Does there need to be a broader architecture, or

The direction all comes down to what happens in the next couple years. The following technologies are all totally workable:

* A firefox addon or greasemonkey script that displays other content alongside articles whenever the user visits Wikipedia. (This "mashup engine" could also exist on a server somewhere instead of in the user's firefox folder. If I was a programmer I'd mash wikipedia and everything2, partly to liberate e2 from its godforsaken interface.)

* A wiki superset that functions like this: whenever you visit a wikipedia article page that's been deleted, you're shown the article anyway -- the article is pulled in from some other server and displayed seamlessly. (You've got to have the extension installed, of course.) Note how this sidesteps the on-wiki constraints -- you don't have to convince anyone to keep articles or change how the "this article doesn't exist" page looks; you just do it yourself and pipe it in.

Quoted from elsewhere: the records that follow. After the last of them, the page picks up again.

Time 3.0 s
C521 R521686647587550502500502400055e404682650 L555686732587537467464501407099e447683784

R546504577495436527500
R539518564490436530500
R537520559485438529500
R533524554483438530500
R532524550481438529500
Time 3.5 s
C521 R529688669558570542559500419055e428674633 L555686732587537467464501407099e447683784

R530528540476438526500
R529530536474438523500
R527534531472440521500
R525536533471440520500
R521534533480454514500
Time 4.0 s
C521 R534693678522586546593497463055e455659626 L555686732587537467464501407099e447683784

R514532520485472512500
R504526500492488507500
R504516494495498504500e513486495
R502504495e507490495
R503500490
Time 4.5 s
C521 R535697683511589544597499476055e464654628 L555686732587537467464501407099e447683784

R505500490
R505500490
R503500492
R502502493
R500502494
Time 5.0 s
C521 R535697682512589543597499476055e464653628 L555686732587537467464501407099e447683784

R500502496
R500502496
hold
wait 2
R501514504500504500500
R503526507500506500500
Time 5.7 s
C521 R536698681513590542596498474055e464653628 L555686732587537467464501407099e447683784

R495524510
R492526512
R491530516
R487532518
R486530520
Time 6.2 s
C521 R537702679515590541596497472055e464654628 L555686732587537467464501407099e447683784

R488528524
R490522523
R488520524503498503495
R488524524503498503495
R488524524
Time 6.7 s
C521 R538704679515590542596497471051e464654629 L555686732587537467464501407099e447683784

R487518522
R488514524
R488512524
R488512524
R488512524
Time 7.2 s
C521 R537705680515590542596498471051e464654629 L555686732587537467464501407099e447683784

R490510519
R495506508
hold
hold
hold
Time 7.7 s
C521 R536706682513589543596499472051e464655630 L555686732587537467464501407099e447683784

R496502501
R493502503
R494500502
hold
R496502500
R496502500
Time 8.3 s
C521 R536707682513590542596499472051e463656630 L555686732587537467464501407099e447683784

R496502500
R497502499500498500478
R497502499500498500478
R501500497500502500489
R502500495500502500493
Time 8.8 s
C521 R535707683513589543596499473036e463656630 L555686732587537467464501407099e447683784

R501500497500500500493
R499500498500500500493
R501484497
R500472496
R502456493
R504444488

There are a bunch of other ideas, but the key is implementation -- the approach that spreads will the the one that doesn't fuck it up -- and you have never seen fuckups like social software fuckups. (Interface fuckups, I mean. I'm not trying to insult programmers who are geniuses in other respects.)

Take Wikipedia's article-doesn't-exist screen. There are 2 pieces of information it's absolutely essential for the page to convey:

1. Whether this article existed at some point in the past. If not, it means you've mistyped a URL or followed a malformed link. If so, you'll probably want to know ...

2. Where you can find the article. Because you can always find it somewhere. No exceptions. If the article has been moved to another site, there should be a link. If not, the page should inform people of Wikipedia's best-kept secret -- no information is ever really gone, and you can always ask an admin to send you whatever article once existed. There should be a link to an admin who can help out.

The existing "no article here" screen flubs #1 (there's a tiny "deletion log" link that shows up even if there's never been an article, and is buried under a mountain of irellevent text if there has) and utterly fails at #2. 99% of deletion pissed-off-ness is because people think stuff was actually deleted!